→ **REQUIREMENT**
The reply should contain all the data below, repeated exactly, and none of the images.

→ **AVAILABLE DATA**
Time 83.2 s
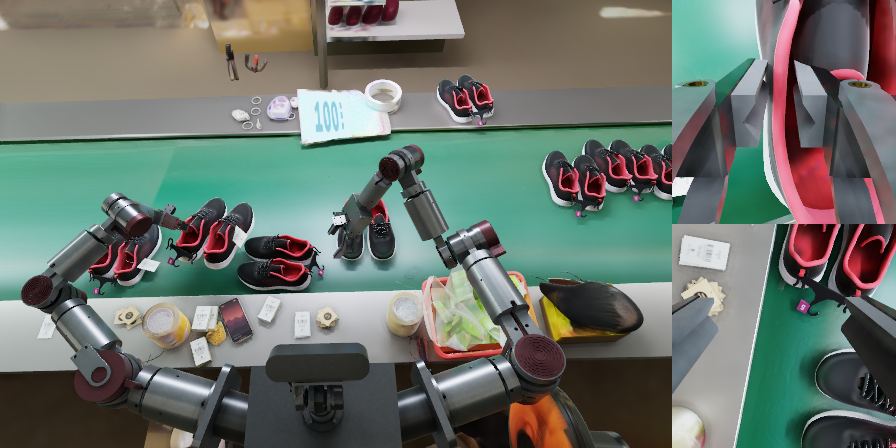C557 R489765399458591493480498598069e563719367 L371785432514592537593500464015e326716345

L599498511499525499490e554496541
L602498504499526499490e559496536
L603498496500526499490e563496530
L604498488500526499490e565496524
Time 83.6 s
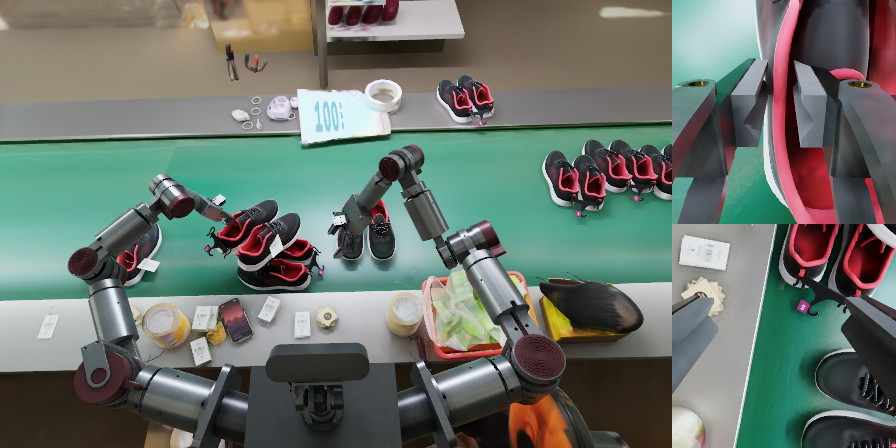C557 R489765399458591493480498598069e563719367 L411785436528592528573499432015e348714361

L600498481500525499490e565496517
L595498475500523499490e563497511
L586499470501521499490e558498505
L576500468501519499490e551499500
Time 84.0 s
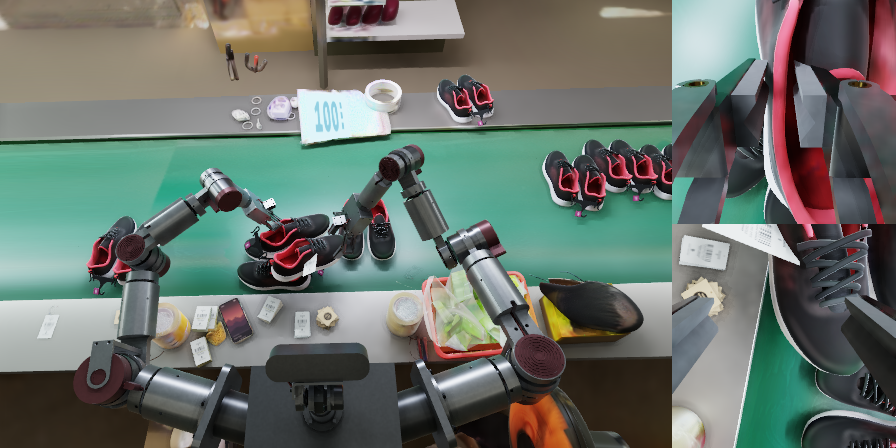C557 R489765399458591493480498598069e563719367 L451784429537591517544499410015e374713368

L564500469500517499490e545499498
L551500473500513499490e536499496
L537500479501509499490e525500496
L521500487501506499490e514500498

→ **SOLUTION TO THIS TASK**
Time 83.2 s
C557 R489765399458591493480498598069e563719367 L371785432514592537593500464015e326716345

L599498511499525499490e554496541
L602498504499526499490e559496536
L603498496500526499490e563496530
L604498488500526499490e565496524
Time 83.6 s
C557 R489765399458591493480498598069e563719367 L411785436528592528573499432015e348714361

L600498481500525499490e565496517
L595498475500523499490e563497511
L586499470501521499490e558498505
L576500468501519499490e551499500
Time 84.0 s
C557 R489765399458591493480498598069e563719367 L451784429537591517544499410015e374713368

L564500469500517499490e545499498
L551500473500513499490e536499496
L537500479501509499490e525500496
L521500487501506499490e514500498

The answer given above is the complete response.